I need to determine the volume beneath a series of surfaces represented by discrete data points. In my data, each sample is stored as a separate data frame within a list of data frames. Here is some (small) example data:
df1 <- data.frame(x=c(2,2,2,3,3,3,4,4,4,5,5,5,6,6,6),
y=c(1,2,3,1,2,3,1,2,3,1,2,3,1,2,3),
z=c(0,2,0,4,6,7,3,2,1,2,7,8,9,4,2))
df2 <- data.frame(x=c(2,2,2,3,3,3,4,4,4,5,5,5,6,6,6),
y=c(1,2,3,1,2,3,1,2,3,1,2,3,1,2,3),
z=c(1,1,2,3,5,6,2,1,3,3,8,9,8,3,1))
DF <- list(df1,df2)
Answers to similar questions are either in other languages (matlab, python), or the answers do not contain useable script to address the problem (as here). I can think of two acceptable ways to estimate the volume beneath each surface: 1) write out a discretized version of simpson's rule as a function in R that is applied across the list of data frames (DF); 2) calculate an arbitrary relationship between x, y, and z and use multivariate numerical integration to find the volume under the surface (with functions like simpson2d / quad2d in the package pracma or adaptIntegrate in cubature).
Regarding the first approach, the formula for the composite simpson's rule (that I would like to use) is here, but due to its complexity, I have been unsuccessful in writing a working double summation function. In this expression, I(lambda(em) lambda(ex)) is equal to z in the above datasets at each x,y grid point, and Delta(em) and Delta(ex) represent the interval between x and y points.
The second approach would essentially extend the approach found here to multivariate spline fits and then pass the predicted z values as a function for integration. Here's what I have tried so far for this approach:
require(pracma)
df1.loess <- loess(z ~ x + y, data=DF[[1]])
mod.fun <- function(x,y) predict(df1.loess, newdata=x,y)
simpson2d(mod.fun, x=c(2,6), y=c(1,3))
But this does not yield useful results.
In reality, I have a list of almost 100 data frames for individual samples, so I really need to be able to express the solution as a series of lapply functions that automate these calculations across all data frames in the list. An example looks something like this:
require(akima)
DF.splines <- lapply(DF, function(x,y,z) interp(x = "x", y = "y", z = "z",
linear=F, nx=4, ny=2))
Unfortunately, this produces an exception for missing values and Infs. I'm extremely open to any suggestions for how to successfully implement one of these strategies, or to utilize a different (simpler?) approach. Could a kriging function (like km in the DiceKriging package) produce a better fit that could be passed on for numerical integration?
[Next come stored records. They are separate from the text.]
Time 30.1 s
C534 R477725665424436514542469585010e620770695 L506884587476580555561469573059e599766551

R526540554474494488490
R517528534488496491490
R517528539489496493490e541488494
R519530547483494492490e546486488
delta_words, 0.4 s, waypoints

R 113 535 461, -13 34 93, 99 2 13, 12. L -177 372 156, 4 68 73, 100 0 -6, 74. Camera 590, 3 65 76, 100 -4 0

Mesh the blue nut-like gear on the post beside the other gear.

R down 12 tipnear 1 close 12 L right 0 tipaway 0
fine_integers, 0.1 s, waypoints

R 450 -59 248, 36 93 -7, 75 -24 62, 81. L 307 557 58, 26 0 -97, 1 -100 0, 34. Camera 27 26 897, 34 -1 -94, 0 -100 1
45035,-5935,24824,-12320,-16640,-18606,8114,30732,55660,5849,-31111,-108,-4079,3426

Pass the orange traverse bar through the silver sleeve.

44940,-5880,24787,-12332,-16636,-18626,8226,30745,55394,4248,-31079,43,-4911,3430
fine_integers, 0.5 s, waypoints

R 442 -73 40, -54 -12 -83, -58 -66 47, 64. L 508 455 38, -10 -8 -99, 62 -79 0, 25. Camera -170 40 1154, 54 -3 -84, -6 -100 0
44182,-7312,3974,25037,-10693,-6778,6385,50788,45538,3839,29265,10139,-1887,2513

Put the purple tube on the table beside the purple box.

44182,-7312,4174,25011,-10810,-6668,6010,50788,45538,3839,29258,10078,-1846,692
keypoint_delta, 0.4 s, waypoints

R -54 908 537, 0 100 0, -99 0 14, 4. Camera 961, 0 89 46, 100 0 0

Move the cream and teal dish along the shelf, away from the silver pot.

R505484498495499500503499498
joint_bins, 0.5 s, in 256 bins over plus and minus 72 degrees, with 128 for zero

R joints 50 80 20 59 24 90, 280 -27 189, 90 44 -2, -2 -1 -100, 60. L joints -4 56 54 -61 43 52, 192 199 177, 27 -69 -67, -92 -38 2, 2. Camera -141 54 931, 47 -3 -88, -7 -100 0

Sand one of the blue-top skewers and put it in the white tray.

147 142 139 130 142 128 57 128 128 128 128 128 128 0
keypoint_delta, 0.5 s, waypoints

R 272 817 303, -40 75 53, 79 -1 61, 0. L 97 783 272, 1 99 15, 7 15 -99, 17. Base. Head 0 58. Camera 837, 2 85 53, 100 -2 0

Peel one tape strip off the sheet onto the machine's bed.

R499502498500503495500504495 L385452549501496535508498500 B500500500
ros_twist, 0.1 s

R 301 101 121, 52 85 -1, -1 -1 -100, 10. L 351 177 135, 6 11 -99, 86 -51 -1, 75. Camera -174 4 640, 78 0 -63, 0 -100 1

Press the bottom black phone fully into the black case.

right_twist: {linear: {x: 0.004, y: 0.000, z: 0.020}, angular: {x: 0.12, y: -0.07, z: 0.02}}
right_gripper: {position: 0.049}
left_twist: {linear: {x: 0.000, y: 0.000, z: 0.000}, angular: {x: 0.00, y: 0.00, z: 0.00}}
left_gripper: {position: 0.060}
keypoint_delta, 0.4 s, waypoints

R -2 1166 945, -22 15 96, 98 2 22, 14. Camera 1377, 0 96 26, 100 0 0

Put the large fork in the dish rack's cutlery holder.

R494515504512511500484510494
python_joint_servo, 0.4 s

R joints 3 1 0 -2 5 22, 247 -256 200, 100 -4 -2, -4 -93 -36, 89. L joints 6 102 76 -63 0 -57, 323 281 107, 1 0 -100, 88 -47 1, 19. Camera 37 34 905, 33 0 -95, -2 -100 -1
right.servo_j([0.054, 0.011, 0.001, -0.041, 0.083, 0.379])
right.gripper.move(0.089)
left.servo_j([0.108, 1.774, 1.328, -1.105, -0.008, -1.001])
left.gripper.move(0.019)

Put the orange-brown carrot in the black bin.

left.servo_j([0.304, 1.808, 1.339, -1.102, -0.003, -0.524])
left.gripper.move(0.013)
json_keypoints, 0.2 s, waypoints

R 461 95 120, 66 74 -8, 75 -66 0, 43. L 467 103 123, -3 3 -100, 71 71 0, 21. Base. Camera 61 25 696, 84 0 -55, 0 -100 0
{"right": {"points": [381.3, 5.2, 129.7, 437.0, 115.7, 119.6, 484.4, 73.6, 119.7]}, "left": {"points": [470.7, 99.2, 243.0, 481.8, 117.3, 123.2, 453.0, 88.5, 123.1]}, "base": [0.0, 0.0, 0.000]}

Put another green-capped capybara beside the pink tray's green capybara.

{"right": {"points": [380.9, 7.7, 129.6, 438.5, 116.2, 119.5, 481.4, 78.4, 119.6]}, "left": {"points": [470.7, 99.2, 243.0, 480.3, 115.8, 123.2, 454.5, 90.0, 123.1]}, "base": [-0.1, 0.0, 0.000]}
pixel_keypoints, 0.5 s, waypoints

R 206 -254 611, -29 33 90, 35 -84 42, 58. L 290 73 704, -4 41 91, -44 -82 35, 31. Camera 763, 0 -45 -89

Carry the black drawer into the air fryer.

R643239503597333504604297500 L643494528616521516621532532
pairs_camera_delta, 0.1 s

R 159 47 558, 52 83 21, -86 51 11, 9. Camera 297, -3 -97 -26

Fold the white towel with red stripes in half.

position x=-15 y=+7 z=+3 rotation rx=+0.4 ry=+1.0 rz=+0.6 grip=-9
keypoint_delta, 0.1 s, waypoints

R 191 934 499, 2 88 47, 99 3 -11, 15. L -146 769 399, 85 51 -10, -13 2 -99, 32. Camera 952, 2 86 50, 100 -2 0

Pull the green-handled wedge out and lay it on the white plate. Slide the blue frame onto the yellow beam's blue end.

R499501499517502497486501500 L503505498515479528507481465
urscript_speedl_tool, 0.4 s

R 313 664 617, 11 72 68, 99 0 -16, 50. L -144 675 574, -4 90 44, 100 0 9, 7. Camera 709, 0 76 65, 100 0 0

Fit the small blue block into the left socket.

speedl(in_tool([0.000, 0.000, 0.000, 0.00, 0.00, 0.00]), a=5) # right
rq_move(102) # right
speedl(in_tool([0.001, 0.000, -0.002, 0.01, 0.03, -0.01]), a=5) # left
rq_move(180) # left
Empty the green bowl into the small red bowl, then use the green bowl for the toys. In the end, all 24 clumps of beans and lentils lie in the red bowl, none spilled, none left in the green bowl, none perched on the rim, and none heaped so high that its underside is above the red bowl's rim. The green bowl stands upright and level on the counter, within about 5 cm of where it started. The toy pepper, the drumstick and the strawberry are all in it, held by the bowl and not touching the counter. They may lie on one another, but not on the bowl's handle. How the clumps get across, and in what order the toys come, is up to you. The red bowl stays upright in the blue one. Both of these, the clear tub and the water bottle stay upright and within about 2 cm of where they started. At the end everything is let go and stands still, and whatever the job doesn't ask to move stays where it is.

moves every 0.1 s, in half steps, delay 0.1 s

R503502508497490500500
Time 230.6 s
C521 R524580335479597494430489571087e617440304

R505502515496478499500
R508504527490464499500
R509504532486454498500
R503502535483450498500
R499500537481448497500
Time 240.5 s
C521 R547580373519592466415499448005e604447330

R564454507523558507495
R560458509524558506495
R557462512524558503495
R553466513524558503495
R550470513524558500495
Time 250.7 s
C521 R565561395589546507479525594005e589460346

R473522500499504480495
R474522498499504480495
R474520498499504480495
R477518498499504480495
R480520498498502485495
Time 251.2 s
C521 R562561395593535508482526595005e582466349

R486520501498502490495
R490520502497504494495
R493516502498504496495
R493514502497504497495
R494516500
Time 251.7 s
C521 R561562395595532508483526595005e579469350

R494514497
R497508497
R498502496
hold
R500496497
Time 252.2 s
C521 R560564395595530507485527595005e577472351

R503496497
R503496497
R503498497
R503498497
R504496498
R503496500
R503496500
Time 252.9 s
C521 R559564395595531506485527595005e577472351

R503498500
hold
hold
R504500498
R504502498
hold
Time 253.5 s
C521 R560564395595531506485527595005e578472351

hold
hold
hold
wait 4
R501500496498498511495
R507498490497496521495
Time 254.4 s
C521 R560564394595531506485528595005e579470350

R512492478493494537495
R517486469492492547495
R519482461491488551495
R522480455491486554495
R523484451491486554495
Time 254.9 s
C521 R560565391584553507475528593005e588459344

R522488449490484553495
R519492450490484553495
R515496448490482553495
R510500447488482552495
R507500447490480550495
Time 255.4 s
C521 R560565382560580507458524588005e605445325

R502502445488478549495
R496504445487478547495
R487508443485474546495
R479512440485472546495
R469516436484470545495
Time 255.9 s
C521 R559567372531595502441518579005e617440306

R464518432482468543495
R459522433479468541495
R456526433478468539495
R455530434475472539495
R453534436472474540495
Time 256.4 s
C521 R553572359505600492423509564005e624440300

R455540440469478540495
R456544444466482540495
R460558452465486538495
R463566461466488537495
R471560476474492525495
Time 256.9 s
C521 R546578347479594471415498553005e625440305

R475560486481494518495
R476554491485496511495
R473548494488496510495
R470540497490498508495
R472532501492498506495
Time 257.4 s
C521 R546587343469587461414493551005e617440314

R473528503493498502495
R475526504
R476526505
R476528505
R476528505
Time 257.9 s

I am assuming that the volume surface mesh is defined by connecting points via straight lines. Then you can find the volume beneath that surface via
triangular tessellation of the (x,y) grid into triangles T_i with area A_i
finding the corresponding z values Z_i for each of the triangles T_i
calculating the volume V_i of the truncated prisms (defined by T_i and Z_i) via V_i=A_i*sum(Z_i)/3 (see https://en.wikipedia.org/wiki/Prism_(geometry) and https://math.stackexchange.com/questions/2371139/volume-of-truncated-prism)
summing up all truncated prism volumes V_i
Keep in mind, however, that the volume does depend on your tessellation and that the tessellation is not unique. But your problem is not fully defined in the sense that it does not describe how one should interpolate between points. So any approach to calculate a volume will have to make additional assumptions.
Going back to my solution approach, points 1 and 2 can be achieved via the geometry package.
Here some code
library(geometry)
getVolume=function(df) {
#find triangular tesselation of (x,y) grid
res=delaunayn(as.matrix(df[,-3]),full=TRUE,options="Qz")
#calulates sum of truncated prism volumes
sum(mapply(function(triPoints,A) A/3*sum(df[triPoints,"z"]),
split.data.frame(res$tri,seq_along(res$areas)),
res$areas))
}
sapply(DF,getVolume)
#[1] 32.50000 30.33333
Since it's hard to check whether the results are consistent, here a simple example where we know the right answer. It's a cube with side length 2 where we have cut out a wedge along the x axis. The cut-out region is 1/4 of the total volume.
cutOutCube=expand.grid(c(0,1,2),c(0,1,2))
colnames(cutOutCube)=c("x","y")
cutOutCube$z=ifelse(cutOutCube$x==1,1,2)
sapply(list(cutOutCube),getVolume)
#[1] 6
That's correct since 2^3*(1-1/4)=6.
Another sanity check can be performed by calculating the "complement" of the volume w.r.t. to a simple cuboid where all z values are set to the max z value (in your case max(z)=9 in both cases). The simple cuboid volumes are 72 for both of your cases. Not let's define the complement surfaces and sum up volume and complement volume
df1c=df1
df1c$z=max(df1c$z)-df1c$z
df2c=df2
df2c$z=max(df2c$z)-df2c$z
DFc=list(df1c,df2c)
sapply(DFc,getVolume)+sapply(DF,getVolume)
#[1] 72 72
So volume and complement volume give the right simple cuboid volume in both cases.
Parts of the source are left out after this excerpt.